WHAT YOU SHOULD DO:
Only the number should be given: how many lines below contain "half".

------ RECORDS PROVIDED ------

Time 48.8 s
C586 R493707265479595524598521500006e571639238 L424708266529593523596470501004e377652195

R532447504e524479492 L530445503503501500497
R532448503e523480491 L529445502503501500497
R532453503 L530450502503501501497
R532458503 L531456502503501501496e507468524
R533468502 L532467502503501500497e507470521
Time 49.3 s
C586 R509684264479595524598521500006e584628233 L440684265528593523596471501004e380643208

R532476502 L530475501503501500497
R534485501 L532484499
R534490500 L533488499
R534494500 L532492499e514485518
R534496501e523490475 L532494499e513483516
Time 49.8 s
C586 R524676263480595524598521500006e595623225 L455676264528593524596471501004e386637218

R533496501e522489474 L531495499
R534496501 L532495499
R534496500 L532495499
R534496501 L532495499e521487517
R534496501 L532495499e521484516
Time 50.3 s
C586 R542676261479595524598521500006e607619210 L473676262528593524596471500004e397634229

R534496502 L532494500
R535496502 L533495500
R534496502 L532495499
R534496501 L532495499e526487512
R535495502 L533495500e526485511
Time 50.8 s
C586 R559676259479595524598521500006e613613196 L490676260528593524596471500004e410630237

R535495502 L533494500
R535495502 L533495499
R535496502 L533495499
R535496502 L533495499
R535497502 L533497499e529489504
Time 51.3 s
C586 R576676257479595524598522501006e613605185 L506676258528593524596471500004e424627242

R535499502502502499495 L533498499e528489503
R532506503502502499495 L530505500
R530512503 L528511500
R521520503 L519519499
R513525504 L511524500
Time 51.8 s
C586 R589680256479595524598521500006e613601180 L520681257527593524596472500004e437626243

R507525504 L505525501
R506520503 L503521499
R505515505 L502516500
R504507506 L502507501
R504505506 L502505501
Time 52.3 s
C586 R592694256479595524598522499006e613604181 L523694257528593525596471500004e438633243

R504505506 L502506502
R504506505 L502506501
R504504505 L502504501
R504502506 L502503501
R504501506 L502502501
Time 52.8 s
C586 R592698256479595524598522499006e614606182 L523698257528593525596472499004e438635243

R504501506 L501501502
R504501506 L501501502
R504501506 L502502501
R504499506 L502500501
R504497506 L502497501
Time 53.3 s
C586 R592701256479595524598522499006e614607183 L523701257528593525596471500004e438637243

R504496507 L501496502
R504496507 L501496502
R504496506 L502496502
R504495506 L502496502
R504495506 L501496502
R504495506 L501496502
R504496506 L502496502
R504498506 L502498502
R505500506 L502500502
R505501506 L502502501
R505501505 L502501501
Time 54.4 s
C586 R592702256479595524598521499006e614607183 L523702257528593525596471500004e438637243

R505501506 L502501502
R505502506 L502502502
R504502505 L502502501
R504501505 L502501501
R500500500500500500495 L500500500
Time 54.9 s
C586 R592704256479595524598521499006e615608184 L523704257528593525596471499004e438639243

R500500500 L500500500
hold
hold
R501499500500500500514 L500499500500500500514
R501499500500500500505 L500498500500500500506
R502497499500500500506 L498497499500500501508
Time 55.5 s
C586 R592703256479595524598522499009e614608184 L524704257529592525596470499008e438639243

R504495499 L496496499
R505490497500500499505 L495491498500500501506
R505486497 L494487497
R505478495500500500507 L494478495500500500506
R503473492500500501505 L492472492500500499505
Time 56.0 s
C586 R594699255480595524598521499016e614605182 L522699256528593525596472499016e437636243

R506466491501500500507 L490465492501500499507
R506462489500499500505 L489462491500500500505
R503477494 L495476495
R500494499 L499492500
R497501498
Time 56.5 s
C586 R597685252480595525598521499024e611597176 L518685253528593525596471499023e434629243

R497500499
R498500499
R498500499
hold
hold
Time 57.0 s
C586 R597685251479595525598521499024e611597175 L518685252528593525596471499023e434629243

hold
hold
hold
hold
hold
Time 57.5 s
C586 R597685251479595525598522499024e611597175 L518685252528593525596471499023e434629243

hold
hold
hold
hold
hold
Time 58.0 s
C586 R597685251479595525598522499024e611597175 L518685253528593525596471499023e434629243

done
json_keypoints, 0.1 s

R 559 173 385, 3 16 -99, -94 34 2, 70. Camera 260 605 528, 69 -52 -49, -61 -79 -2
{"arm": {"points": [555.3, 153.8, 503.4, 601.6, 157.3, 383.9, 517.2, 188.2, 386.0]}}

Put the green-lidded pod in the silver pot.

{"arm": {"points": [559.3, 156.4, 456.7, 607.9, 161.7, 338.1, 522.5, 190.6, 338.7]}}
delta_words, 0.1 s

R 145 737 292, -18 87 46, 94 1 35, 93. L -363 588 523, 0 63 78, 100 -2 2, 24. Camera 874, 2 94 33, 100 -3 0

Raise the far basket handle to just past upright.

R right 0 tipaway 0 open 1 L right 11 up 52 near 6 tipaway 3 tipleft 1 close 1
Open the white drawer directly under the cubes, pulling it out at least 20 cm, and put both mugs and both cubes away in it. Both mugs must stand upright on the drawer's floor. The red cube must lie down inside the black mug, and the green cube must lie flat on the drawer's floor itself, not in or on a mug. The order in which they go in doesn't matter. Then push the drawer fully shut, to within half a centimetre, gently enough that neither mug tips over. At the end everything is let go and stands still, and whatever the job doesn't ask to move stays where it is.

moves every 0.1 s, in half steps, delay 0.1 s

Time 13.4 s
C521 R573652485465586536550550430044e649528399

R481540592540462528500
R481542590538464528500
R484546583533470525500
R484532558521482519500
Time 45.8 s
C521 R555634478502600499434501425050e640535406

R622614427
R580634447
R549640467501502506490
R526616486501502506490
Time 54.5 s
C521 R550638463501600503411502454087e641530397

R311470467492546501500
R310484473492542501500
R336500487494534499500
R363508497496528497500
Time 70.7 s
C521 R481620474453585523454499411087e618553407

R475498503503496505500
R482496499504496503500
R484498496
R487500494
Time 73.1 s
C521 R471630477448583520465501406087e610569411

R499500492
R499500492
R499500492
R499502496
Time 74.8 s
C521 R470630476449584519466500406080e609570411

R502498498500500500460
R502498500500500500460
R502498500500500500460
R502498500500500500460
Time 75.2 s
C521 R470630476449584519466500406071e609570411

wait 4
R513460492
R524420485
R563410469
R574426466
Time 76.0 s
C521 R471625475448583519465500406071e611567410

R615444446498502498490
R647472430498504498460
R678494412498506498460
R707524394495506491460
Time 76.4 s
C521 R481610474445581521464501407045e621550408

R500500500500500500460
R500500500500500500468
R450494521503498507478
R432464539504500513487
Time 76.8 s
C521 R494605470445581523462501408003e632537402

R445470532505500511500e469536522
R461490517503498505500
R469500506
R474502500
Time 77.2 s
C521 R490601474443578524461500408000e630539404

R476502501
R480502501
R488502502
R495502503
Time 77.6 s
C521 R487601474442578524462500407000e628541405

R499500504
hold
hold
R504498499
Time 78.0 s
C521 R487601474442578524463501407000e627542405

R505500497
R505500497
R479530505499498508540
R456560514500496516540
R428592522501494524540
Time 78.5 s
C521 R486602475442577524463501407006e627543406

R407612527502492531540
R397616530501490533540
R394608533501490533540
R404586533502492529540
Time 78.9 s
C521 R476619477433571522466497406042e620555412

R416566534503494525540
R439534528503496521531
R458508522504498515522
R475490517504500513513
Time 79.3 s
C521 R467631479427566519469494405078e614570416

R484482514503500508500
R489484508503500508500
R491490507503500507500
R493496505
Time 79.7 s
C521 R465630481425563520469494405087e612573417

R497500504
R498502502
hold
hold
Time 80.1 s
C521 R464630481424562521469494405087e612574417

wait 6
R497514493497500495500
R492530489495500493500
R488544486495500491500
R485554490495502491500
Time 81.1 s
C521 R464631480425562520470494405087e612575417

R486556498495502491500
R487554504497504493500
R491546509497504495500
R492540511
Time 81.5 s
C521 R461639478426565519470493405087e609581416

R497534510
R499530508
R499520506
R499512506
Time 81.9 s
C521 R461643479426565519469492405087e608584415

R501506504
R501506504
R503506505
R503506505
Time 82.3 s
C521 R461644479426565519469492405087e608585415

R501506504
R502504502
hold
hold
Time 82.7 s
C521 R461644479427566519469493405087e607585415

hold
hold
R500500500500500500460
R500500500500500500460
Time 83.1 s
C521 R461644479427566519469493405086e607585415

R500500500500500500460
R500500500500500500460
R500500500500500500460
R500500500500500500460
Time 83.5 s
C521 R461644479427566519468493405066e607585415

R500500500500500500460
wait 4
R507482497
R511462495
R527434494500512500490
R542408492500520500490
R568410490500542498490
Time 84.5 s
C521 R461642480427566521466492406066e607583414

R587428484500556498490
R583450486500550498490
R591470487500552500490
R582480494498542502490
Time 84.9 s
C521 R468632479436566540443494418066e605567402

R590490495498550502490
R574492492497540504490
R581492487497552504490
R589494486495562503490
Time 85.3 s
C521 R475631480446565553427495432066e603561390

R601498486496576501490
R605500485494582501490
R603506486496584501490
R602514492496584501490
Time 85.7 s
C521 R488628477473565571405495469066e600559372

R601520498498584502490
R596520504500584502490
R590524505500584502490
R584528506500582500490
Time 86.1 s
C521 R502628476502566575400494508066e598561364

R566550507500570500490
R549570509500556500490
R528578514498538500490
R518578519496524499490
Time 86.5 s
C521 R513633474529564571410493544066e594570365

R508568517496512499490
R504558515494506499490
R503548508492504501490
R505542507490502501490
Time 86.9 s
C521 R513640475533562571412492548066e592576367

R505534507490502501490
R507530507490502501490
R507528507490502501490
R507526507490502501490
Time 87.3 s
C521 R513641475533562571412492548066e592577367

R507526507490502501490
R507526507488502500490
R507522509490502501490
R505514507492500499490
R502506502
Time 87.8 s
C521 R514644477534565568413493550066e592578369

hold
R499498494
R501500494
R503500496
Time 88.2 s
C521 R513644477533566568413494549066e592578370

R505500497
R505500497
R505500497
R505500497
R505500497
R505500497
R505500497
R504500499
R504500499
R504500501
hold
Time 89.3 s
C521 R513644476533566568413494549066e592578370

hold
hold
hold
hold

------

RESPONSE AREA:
2